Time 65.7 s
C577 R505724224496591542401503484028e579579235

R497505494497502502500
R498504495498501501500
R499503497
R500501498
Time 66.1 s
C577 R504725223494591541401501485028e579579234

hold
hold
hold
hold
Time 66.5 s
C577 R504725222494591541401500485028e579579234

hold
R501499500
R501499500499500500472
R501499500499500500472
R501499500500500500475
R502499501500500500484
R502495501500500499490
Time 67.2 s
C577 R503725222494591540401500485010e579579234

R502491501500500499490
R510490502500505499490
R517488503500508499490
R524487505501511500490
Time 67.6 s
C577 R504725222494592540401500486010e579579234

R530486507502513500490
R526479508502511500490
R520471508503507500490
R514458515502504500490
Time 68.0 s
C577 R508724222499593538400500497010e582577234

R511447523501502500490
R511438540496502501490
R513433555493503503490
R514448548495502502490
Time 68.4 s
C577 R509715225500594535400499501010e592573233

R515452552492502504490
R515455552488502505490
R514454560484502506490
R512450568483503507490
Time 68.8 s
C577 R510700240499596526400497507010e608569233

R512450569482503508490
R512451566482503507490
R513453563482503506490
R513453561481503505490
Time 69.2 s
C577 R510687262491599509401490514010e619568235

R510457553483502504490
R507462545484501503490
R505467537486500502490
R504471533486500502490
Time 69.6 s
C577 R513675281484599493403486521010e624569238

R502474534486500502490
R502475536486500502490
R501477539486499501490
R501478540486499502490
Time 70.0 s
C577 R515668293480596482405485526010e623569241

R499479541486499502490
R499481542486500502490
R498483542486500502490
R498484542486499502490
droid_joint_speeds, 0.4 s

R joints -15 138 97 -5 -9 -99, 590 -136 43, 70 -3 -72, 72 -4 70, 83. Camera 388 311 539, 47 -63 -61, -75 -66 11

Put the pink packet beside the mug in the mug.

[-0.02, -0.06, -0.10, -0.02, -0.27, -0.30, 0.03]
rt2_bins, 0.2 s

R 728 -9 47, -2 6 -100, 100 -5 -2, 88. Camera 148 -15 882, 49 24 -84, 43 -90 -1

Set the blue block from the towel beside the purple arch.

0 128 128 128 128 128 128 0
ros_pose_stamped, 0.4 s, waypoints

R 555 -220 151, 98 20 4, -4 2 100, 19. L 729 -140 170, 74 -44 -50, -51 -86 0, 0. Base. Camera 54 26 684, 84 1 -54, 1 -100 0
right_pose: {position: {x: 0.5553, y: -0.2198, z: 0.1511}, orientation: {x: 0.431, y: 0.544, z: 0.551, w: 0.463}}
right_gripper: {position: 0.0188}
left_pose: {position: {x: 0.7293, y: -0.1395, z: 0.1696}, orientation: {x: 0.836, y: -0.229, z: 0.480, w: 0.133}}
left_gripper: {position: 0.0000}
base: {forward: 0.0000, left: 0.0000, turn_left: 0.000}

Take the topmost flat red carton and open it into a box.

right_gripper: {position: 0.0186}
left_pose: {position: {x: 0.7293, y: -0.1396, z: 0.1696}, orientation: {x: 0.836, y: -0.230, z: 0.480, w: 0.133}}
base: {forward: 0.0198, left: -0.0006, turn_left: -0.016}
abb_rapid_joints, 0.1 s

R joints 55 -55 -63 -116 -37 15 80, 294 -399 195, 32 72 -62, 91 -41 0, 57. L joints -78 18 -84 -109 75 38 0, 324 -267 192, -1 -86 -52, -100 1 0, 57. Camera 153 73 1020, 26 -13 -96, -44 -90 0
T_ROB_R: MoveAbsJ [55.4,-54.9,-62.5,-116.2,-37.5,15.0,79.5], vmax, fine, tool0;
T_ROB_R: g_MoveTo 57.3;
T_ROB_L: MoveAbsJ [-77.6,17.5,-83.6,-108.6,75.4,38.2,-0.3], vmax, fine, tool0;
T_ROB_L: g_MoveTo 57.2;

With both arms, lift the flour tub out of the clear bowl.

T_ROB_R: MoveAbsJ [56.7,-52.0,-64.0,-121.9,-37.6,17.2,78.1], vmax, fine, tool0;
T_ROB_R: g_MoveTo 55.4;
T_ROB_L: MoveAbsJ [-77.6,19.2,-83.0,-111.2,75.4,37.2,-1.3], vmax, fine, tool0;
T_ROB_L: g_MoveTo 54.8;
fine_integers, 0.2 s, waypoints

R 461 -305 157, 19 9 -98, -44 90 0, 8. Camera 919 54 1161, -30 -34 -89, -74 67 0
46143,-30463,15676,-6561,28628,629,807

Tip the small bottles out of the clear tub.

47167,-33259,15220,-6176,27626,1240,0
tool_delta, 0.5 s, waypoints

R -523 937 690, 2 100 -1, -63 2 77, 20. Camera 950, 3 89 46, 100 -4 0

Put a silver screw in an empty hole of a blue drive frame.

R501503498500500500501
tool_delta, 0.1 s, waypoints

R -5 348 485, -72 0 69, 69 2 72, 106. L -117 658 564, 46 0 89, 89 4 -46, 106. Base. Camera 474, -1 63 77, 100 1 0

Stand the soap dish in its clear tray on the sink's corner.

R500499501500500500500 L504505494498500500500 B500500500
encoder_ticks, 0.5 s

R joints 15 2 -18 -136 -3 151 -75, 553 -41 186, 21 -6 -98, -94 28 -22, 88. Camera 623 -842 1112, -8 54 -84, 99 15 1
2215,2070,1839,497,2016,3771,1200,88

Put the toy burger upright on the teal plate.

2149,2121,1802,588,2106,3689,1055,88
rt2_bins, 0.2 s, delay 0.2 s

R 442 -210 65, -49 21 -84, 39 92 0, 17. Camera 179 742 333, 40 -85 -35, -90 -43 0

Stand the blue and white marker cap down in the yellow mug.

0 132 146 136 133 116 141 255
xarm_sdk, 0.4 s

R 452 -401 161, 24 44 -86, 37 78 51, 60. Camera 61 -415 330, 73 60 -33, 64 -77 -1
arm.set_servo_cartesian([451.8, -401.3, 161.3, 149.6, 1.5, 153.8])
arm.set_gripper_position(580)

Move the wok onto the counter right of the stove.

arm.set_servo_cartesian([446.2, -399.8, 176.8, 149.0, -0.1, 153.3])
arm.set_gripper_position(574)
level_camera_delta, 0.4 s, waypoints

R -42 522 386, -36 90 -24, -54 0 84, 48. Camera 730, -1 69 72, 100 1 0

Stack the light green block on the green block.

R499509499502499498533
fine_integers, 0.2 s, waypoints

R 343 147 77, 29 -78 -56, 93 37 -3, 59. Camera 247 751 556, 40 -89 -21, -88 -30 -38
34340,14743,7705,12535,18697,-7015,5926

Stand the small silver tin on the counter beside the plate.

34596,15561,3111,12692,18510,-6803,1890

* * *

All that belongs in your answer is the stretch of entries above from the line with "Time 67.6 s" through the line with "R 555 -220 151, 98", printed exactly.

Time 67.6 s
C577 R504725222494592540401500486010e579579234

R530486507502513500490
R526479508502511500490
R520471508503507500490
R514458515502504500490
Time 68.0 s
C577 R508724222499593538400500497010e582577234

R511447523501502500490
R511438540496502501490
R513433555493503503490
R514448548495502502490
Time 68.4 s
C577 R509715225500594535400499501010e592573233

R515452552492502504490
R515455552488502505490
R514454560484502506490
R512450568483503507490
Time 68.8 s
C577 R510700240499596526400497507010e608569233

R512450569482503508490
R512451566482503507490
R513453563482503506490
R513453561481503505490
Time 69.2 s
C577 R510687262491599509401490514010e619568235

R510457553483502504490
R507462545484501503490
R505467537486500502490
R504471533486500502490
Time 69.6 s
C577 R513675281484599493403486521010e624569238

R502474534486500502490
R502475536486500502490
R501477539486499501490
R501478540486499502490
Time 70.0 s
C577 R515668293480596482405485526010e623569241

R499479541486499502490
R499481542486500502490
R498483542486500502490
R498484542486499502490
droid_joint_speeds, 0.4 s

R joints -15 138 97 -5 -9 -99, 590 -136 43, 70 -3 -72, 72 -4 70, 83. Camera 388 311 539, 47 -63 -61, -75 -66 11

Put the pink packet beside the mug in the mug.

[-0.02, -0.06, -0.10, -0.02, -0.27, -0.30, 0.03]
rt2_bins, 0.2 s

R 728 -9 47, -2 6 -100, 100 -5 -2, 88. Camera 148 -15 882, 49 24 -84, 43 -90 -1

Set the blue block from the towel beside the purple arch.

0 128 128 128 128 128 128 0
ros_pose_stamped, 0.4 s, waypoints

R 555 -220 151, 98 20 4, -4 2 100, 19. L 729 -140 170, 74 -44 -50, -51 -86 0, 0. Base. Camera 54 26 684, 84 1 -54, 1 -100 0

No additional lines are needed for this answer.